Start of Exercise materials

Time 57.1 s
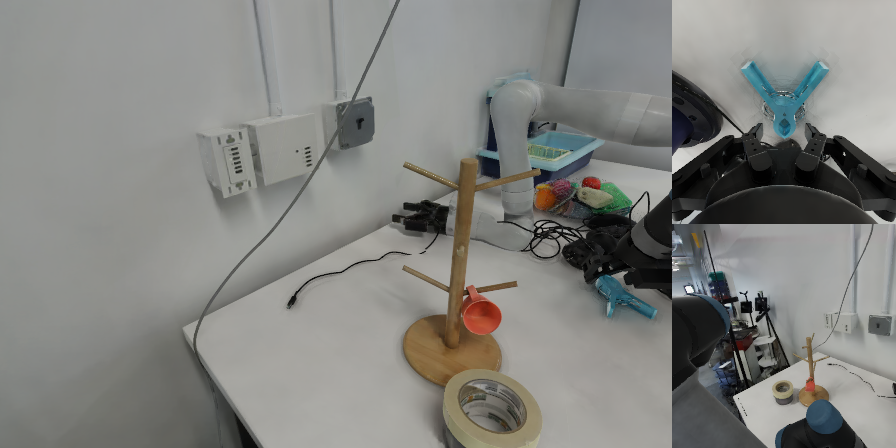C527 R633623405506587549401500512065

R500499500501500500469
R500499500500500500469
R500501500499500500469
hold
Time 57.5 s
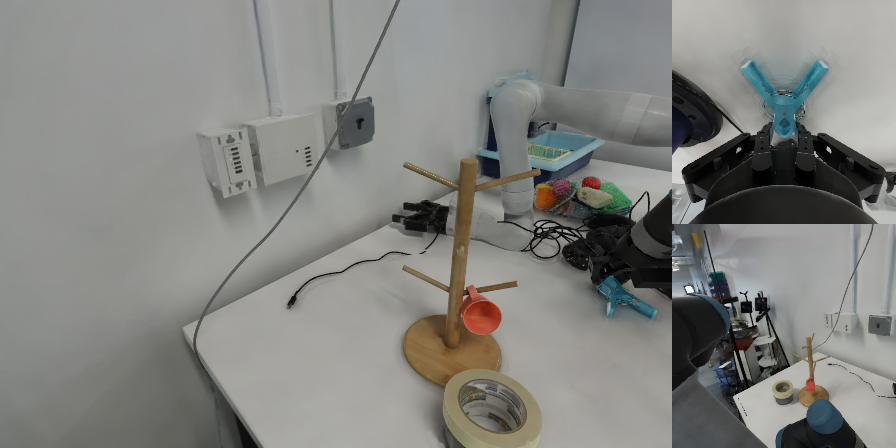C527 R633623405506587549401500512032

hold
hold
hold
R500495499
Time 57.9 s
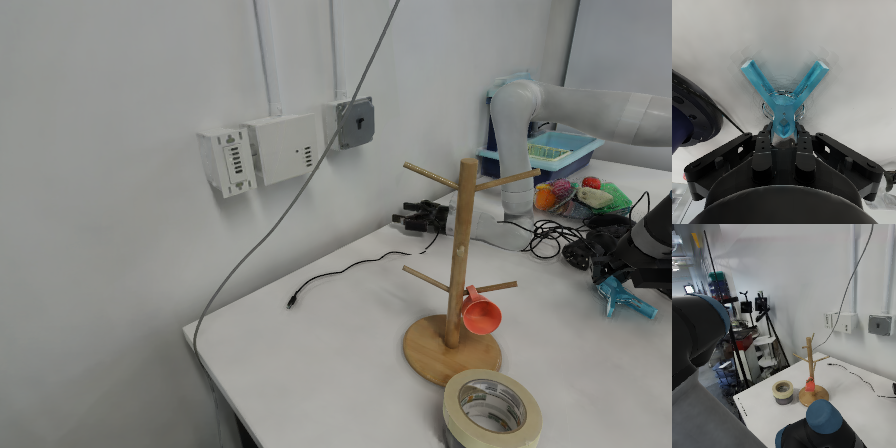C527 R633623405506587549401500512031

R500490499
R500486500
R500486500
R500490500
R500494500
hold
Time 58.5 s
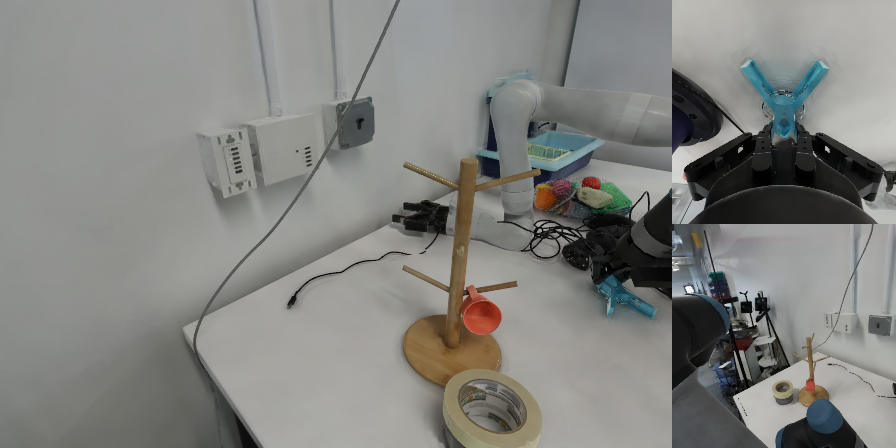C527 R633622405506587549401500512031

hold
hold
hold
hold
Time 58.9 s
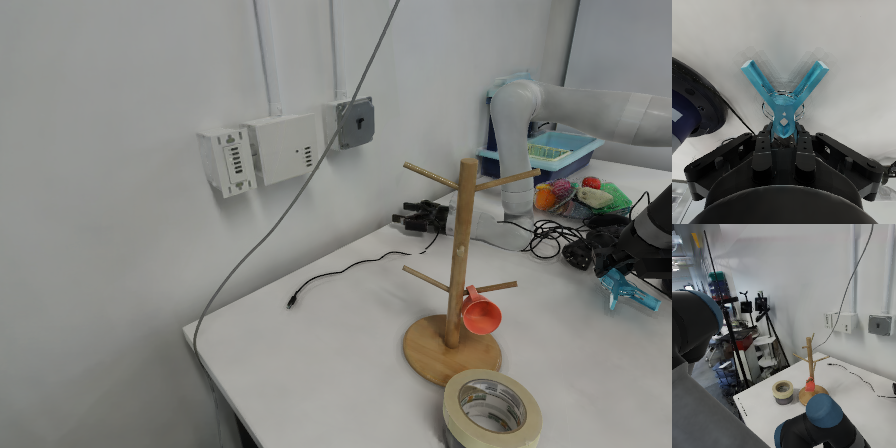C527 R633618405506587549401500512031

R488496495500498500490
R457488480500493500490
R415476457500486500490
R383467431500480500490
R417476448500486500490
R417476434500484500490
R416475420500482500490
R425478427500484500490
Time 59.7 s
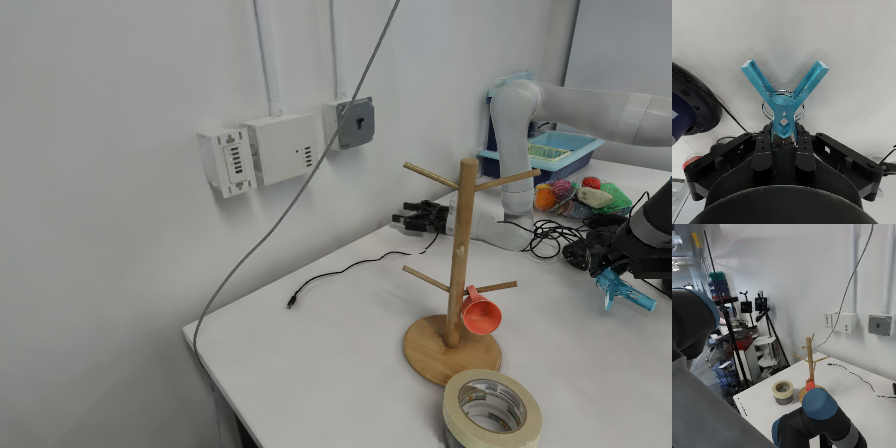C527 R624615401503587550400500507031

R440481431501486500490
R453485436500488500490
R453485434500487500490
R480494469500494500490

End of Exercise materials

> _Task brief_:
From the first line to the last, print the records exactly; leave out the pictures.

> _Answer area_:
Time 57.1 s
C527 R633623405506587549401500512065

R500499500501500500469
R500499500500500500469
R500501500499500500469
hold
Time 57.5 s
C527 R633623405506587549401500512032

hold
hold
hold
R500495499
Time 57.9 s
C527 R633623405506587549401500512031

R500490499
R500486500
R500486500
R500490500
R500494500
hold
Time 58.5 s
C527 R633622405506587549401500512031

hold
hold
hold
hold
Time 58.9 s
C527 R633618405506587549401500512031

R488496495500498500490
R457488480500493500490
R415476457500486500490
R383467431500480500490
R417476448500486500490
R417476434500484500490
R416475420500482500490
R425478427500484500490
Time 59.7 s
C527 R624615401503587550400500507031

R440481431501486500490
R453485436500488500490
R453485434500487500490
R480494469500494500490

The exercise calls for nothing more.